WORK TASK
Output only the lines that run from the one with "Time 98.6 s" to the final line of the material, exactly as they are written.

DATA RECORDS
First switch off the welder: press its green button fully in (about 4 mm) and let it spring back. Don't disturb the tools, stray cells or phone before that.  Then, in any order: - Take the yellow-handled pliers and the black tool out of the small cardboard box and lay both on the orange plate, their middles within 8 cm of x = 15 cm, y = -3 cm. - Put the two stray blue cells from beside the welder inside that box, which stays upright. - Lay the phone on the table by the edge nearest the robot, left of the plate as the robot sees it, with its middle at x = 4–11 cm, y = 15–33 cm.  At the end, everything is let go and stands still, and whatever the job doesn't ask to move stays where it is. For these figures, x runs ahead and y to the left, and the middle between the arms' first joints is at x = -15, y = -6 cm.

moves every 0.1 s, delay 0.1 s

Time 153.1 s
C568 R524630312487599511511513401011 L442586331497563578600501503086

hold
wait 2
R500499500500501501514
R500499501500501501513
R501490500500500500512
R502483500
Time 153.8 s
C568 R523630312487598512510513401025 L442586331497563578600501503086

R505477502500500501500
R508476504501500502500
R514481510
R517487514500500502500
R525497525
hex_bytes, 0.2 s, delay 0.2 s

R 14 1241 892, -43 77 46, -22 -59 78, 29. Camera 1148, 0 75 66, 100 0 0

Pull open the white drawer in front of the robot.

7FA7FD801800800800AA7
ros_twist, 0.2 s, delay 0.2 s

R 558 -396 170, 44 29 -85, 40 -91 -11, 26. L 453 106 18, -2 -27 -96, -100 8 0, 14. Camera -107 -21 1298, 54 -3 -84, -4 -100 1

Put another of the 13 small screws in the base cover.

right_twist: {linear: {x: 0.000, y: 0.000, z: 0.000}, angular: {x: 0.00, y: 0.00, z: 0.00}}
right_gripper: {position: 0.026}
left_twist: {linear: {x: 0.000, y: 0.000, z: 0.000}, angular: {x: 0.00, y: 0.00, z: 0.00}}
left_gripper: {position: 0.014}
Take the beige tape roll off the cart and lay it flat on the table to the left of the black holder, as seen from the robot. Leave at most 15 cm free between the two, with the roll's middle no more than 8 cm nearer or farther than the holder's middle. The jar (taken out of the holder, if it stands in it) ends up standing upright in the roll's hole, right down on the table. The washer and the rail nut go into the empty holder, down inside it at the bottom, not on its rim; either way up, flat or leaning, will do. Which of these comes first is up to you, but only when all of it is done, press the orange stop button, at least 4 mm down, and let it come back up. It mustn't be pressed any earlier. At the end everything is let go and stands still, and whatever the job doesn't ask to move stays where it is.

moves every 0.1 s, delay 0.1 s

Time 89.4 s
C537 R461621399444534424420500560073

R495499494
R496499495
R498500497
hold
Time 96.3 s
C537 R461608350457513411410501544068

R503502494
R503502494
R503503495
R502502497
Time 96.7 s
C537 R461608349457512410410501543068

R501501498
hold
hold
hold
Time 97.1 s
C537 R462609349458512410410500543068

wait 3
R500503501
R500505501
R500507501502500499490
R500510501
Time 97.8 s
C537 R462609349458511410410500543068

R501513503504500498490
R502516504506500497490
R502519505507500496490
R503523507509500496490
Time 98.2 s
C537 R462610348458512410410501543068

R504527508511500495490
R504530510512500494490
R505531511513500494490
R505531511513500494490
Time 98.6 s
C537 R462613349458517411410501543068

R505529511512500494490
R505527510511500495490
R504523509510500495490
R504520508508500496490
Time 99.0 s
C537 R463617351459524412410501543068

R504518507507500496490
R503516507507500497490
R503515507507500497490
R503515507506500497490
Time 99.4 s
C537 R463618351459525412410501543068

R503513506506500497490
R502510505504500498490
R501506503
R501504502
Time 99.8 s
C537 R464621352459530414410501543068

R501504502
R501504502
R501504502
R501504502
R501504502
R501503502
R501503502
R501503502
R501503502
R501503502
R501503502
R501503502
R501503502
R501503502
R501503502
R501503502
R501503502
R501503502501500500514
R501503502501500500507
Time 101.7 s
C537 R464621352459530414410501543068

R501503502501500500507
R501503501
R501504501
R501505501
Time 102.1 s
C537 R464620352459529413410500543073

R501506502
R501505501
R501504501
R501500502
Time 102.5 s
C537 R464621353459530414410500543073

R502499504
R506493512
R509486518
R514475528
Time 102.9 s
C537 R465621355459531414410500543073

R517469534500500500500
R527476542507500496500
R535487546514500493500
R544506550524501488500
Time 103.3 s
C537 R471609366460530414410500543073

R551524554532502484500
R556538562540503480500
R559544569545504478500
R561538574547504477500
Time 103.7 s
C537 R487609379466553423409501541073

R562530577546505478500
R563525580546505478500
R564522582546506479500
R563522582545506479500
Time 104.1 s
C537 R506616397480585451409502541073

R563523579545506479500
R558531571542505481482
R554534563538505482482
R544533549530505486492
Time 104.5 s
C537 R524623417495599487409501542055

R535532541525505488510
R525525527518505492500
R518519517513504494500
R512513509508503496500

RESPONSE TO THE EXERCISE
Time 98.6 s
C537 R462613349458517411410501543068

R505529511512500494490
R505527510511500495490
R504523509510500495490
R504520508508500496490
Time 99.0 s
C537 R463617351459524412410501543068

R504518507507500496490
R503516507507500497490
R503515507507500497490
R503515507506500497490
Time 99.4 s
C537 R463618351459525412410501543068

R503513506506500497490
R502510505504500498490
R501506503
R501504502
Time 99.8 s
C537 R464621352459530414410501543068

R501504502
R501504502
R501504502
R501504502
R501504502
R501503502
R501503502
R501503502
R501503502
R501503502
R501503502
R501503502
R501503502
R501503502
R501503502
R501503502
R501503502
R501503502501500500514
R501503502501500500507
Time 101.7 s
C537 R464621352459530414410501543068

R501503502501500500507
R501503501
R501504501
R501505501
Time 102.1 s
C537 R464620352459529413410500543073

R501506502
R501505501
R501504501
R501500502
Time 102.5 s
C537 R464621353459530414410500543073

R502499504
R506493512
R509486518
R514475528
Time 102.9 s
C537 R465621355459531414410500543073

R517469534500500500500
R527476542507500496500
R535487546514500493500
R544506550524501488500
Time 103.3 s
C537 R471609366460530414410500543073

R551524554532502484500
R556538562540503480500
R559544569545504478500
R561538574547504477500
Time 103.7 s
C537 R487609379466553423409501541073

R562530577546505478500
R563525580546505478500
R564522582546506479500
R563522582545506479500
Time 104.1 s
C537 R506616397480585451409502541073

R563523579545506479500
R558531571542505481482
R554534563538505482482
R544533549530505486492
Time 104.5 s
C537 R524623417495599487409501542055

R535532541525505488510
R525525527518505492500
R518519517513504494500
R512513509508503496500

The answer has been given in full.